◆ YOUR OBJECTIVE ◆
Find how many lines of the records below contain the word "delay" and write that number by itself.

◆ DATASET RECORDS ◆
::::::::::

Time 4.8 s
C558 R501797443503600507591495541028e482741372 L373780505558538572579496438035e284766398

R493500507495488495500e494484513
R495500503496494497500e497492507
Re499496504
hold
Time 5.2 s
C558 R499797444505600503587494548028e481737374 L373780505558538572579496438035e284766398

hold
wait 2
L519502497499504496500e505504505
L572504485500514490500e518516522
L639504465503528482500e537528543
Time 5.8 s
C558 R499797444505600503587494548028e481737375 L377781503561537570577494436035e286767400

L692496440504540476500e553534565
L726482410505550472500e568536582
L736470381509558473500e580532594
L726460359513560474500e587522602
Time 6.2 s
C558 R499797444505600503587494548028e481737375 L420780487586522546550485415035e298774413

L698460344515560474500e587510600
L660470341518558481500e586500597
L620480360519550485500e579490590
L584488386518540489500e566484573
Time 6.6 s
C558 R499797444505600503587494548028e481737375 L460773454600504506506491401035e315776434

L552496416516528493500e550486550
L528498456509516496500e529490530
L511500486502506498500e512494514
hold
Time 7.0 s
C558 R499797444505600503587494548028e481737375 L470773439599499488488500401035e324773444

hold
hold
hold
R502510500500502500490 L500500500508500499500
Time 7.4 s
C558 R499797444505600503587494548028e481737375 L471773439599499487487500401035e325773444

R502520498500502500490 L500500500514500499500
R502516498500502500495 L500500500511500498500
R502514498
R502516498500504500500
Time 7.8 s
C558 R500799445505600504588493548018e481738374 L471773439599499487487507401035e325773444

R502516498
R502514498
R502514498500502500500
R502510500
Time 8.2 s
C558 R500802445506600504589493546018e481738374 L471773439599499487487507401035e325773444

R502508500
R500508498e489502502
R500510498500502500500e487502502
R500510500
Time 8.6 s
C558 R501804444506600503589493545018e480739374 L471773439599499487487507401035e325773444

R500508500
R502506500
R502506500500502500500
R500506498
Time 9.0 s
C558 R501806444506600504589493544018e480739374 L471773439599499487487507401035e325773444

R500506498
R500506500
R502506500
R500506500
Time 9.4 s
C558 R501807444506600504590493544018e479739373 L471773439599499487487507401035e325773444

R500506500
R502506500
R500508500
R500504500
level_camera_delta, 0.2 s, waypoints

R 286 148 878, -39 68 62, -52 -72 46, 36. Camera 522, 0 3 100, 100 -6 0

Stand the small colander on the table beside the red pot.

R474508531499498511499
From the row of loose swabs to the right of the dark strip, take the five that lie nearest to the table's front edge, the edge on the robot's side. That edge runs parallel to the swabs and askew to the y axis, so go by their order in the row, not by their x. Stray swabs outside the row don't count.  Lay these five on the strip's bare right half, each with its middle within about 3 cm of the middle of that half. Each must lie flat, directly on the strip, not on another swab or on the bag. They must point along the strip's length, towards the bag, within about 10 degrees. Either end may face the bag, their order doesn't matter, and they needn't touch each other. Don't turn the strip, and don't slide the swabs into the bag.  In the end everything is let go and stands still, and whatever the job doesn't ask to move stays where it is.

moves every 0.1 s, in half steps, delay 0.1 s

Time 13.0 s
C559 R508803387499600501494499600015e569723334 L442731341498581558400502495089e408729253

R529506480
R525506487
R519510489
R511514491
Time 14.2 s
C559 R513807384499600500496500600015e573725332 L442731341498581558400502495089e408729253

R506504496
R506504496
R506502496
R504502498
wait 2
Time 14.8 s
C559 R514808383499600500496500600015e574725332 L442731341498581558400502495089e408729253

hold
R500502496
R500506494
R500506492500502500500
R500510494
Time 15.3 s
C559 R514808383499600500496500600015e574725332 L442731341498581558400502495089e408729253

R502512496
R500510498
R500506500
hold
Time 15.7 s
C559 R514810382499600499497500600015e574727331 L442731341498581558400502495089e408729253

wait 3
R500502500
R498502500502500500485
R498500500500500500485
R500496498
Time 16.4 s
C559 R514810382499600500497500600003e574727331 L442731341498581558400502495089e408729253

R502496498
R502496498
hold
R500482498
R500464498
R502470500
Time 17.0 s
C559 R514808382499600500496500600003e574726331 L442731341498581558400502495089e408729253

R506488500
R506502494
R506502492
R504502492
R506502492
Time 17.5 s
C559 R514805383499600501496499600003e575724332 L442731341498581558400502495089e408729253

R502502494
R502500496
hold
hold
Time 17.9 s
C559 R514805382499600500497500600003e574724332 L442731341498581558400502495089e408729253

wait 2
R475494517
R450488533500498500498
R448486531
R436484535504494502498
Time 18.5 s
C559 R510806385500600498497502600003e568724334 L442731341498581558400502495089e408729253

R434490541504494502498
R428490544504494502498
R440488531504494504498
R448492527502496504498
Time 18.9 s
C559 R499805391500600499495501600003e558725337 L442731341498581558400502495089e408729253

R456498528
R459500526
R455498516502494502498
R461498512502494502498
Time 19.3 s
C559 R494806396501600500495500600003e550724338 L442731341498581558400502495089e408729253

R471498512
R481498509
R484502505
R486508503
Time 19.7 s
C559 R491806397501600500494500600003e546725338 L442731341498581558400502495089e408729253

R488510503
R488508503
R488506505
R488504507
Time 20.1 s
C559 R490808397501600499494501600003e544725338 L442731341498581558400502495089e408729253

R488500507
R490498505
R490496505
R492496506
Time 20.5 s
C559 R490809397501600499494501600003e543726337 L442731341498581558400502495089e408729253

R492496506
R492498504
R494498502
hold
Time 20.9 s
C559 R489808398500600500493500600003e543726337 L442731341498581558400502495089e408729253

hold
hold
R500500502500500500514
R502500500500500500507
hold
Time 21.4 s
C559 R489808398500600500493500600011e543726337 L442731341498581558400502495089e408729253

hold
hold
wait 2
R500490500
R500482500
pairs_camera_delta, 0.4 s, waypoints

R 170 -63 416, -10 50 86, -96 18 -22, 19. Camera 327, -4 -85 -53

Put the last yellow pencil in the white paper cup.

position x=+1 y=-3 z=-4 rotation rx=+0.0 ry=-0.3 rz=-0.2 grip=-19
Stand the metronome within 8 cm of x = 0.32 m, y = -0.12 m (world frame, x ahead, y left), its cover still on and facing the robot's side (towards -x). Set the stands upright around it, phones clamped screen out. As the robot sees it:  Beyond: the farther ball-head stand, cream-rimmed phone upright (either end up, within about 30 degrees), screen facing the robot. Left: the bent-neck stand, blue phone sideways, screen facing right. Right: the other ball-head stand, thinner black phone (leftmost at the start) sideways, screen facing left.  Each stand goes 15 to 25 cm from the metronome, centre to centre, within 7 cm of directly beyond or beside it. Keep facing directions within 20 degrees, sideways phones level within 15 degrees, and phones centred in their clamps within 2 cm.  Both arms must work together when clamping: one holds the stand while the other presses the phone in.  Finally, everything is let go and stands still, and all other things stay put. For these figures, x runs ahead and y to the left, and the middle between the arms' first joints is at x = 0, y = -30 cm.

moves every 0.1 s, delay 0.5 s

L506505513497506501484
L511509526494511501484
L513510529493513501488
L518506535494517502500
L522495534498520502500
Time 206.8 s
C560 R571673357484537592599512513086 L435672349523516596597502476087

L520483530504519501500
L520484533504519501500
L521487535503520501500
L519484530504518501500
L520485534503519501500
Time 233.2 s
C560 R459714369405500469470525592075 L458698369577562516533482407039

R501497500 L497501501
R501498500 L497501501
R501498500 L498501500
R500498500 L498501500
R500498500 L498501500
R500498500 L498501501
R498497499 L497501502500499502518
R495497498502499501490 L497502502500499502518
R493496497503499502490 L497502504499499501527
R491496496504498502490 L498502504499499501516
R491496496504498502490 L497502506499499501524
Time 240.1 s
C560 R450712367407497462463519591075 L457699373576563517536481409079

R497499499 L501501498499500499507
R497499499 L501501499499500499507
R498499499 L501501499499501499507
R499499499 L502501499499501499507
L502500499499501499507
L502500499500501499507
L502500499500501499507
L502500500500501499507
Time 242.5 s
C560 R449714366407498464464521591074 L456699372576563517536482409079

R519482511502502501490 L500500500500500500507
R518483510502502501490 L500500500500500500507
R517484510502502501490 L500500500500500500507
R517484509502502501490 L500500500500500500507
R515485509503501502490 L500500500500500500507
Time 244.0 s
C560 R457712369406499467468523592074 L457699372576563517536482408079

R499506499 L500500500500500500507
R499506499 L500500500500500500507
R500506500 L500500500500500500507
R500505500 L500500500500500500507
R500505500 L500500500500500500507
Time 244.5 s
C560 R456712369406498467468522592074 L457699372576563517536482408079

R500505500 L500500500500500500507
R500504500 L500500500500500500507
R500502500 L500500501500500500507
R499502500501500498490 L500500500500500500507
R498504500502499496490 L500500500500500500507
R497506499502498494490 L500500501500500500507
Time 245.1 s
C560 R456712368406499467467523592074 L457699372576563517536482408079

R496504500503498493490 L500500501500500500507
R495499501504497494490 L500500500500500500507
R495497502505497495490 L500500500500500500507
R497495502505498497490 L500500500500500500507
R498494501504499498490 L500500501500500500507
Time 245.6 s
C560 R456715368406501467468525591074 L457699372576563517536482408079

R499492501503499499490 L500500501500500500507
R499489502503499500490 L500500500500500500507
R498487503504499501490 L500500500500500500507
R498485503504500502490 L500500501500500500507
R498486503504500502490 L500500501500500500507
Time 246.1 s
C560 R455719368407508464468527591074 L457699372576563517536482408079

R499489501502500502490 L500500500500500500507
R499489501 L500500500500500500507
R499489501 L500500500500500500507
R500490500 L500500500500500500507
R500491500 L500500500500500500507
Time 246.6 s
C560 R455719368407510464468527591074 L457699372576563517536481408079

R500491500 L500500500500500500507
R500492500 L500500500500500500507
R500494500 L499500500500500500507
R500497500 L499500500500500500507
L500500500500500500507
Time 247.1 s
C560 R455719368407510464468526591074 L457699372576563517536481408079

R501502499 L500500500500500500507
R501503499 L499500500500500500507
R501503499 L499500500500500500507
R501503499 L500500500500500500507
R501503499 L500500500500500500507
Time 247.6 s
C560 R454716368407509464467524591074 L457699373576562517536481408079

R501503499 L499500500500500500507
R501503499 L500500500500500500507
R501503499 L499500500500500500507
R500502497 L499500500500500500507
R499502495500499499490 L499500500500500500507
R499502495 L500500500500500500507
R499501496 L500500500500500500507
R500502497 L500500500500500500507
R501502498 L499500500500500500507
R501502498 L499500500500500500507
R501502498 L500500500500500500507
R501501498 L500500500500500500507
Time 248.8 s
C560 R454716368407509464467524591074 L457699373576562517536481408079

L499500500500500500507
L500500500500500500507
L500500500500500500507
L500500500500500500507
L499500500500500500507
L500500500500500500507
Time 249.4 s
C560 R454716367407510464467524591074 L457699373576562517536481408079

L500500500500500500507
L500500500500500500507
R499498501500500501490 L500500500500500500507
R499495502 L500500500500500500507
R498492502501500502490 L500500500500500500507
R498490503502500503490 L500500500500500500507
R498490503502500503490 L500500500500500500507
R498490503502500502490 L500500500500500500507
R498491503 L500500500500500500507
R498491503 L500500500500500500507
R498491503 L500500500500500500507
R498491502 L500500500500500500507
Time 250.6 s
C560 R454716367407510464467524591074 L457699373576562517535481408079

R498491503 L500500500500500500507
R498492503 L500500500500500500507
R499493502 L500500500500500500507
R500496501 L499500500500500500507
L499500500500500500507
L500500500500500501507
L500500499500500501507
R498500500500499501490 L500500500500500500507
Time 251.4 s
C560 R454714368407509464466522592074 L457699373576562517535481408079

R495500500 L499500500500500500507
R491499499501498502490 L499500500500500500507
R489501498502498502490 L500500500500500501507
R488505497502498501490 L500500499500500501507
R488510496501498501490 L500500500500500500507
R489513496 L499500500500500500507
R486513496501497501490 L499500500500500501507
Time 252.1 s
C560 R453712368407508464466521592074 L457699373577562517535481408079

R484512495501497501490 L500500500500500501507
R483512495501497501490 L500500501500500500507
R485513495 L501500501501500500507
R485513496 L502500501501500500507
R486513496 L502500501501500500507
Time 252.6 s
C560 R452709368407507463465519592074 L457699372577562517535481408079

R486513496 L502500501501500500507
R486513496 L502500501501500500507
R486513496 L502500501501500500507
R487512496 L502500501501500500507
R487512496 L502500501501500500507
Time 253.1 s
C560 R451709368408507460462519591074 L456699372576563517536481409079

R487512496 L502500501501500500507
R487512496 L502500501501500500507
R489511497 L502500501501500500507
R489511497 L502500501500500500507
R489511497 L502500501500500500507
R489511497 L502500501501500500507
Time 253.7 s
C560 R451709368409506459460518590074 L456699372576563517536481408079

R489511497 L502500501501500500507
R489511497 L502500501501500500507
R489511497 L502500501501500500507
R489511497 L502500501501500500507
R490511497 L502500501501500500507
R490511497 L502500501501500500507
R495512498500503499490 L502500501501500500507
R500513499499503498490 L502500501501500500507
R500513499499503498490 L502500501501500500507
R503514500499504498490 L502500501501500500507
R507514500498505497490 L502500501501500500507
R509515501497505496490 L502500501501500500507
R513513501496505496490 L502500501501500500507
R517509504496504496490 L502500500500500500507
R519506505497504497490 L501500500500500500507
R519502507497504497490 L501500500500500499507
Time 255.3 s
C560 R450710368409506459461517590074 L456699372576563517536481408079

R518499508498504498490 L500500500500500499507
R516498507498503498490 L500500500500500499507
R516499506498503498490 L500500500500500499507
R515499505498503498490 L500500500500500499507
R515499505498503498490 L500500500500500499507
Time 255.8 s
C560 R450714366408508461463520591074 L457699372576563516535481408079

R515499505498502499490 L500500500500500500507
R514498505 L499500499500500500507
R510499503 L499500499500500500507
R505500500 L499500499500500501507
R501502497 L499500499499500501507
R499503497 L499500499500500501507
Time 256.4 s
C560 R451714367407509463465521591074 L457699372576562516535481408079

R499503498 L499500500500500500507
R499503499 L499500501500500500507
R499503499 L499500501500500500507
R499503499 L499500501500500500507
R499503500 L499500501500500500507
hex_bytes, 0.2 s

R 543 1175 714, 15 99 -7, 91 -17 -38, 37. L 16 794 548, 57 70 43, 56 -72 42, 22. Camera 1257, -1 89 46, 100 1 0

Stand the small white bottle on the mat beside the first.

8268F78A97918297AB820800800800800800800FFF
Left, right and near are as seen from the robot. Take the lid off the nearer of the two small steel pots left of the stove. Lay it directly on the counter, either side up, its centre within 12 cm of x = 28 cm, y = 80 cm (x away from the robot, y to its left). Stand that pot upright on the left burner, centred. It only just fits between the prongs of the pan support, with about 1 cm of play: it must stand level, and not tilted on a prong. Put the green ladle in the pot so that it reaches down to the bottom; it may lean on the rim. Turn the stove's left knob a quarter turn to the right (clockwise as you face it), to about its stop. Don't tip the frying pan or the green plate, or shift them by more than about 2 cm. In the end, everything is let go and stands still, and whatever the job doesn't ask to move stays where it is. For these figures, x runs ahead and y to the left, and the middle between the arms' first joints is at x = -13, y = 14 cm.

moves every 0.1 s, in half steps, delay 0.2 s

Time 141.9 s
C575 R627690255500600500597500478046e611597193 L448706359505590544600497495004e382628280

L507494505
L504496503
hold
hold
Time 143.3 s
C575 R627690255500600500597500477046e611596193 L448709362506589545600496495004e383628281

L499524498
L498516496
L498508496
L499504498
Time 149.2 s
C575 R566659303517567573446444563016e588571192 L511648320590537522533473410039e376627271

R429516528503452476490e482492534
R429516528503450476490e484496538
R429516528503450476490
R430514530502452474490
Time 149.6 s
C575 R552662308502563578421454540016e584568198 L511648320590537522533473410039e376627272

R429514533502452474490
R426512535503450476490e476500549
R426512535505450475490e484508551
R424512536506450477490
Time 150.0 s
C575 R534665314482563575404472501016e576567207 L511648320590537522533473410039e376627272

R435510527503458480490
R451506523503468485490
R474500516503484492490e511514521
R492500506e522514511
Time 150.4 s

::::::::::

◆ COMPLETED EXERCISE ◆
3